Ao sair notei que o ambiente já havia lotado. Crianças e adultos rodeavam a gigantesca mesa de café da manhã. Súbito uma criança começa a correr e é apanhado pelo braço pela mãe, que grita com ele: - Menino. Você não sabe que a pressa é inimiga da perfeição?
- Ih, mãe. Não gosto quando você fala isso. Odeio.
- OPA MOCINHO!! O que eu já te falei sobre o ódio? Não se deve odiar nada nem ninguém. - Disse a mãe, crispando os lábios e semi-cerrando os dentes. os mais desavisados enxergariam um ódio manifesto contra o próprio ódio....paradoxal.

Driblei a criança -que a essa altura pedia desculpas à mãe - e sua mãe, mas não deixando de pensar em qual era o sentido de se proibir a urgência. Porque nunca devemos sentir pressa? Porque aquela criança não podia sentir pressa ou ódio? Quando ele estudar o holocausto, ele tem que ter a crística atitude de perdoar Hitler?

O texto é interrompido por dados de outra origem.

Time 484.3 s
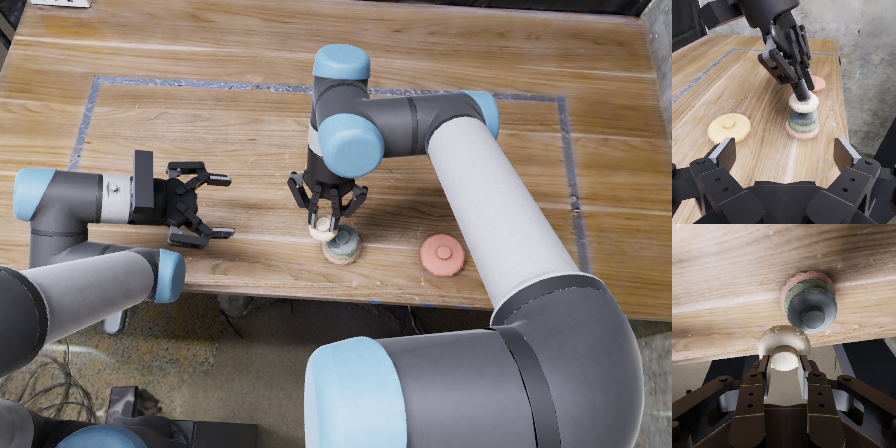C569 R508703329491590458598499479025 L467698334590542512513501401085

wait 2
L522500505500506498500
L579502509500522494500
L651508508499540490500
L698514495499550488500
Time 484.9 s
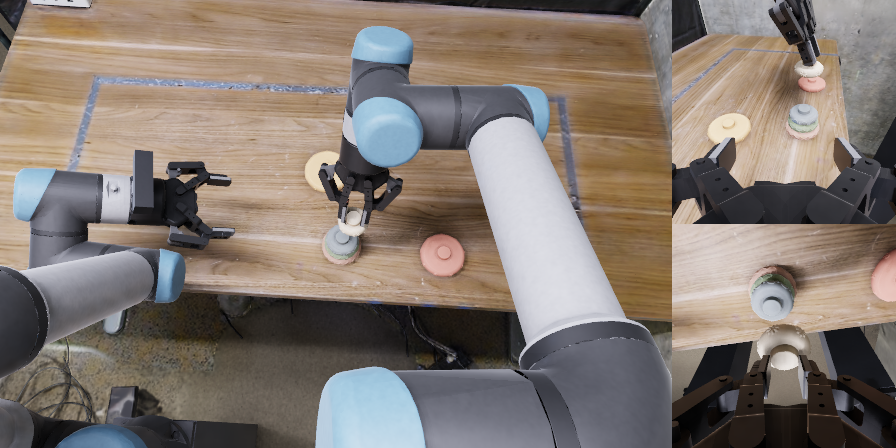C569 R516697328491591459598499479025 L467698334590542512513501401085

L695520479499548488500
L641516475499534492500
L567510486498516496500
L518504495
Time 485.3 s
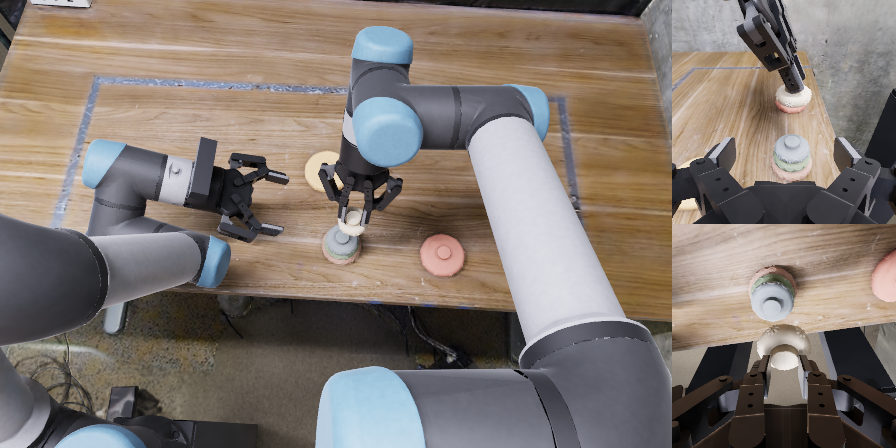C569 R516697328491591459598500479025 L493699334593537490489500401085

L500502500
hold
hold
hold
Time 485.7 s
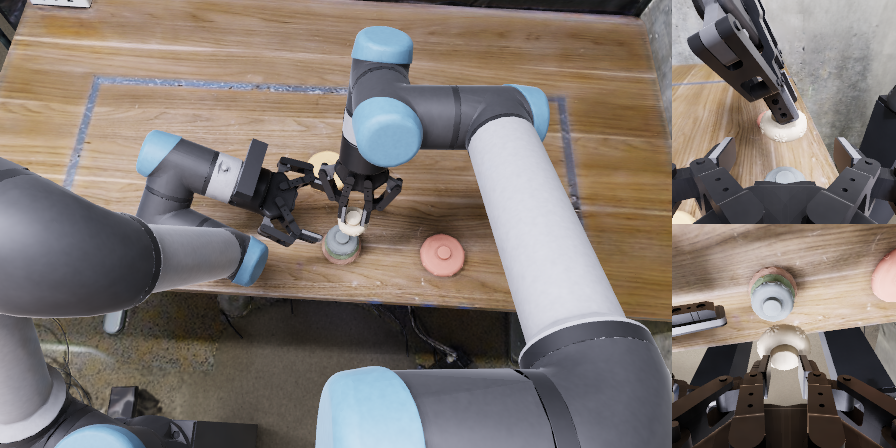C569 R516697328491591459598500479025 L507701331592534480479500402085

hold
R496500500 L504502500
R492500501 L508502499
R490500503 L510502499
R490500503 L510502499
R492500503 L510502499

Enquanto pensava isso, o garçom dizia ao Carlão para ele se retirar caso pretendesse fumar outro cigarro, pois em ambiente fechado é proibido por lei. Avisou também que a cerveja pararia de ser servida até o horário do almoço, portanto ele buscasse outro local para beber. os Olhares permaneciam cortando o Carlão como as próprias lâminas da razão, empunhadas pelos auto-proclamados censores modernos.
Foi inevitável lembrar que a poucos instantes o Carlão bebia e fumava no mesmo ambiente fechado do qual estava sendo gentilmente enxotado. Senti, por alguns instantes, falta do livre arbítrio, do direito de gostar de quem quisermos e de desgostar de quem quisermos também.

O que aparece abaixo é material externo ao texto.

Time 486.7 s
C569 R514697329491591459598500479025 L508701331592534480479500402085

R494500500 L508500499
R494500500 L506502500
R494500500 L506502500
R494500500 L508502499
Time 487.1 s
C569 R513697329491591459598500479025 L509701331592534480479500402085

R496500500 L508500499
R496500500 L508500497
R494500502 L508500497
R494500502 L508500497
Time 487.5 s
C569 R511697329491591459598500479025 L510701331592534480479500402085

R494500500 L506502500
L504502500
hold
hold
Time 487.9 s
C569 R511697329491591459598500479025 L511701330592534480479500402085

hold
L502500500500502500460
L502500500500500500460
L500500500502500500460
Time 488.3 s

Aguardei a saída do profeta da boemia e o interpelei:

- Meu caro, você tinha razão.
- Sobre a morte do prazer? fato inegável.
- Sobre eu beber devagar demais. Só agora a bebida está fazendo efeito, vamos achar outro bar.

E seguimos, bebendo e fumando de acordo com a moderação imposta por nós mesmos...até que alguém encontre uma brecha legal para que não mais o façamos.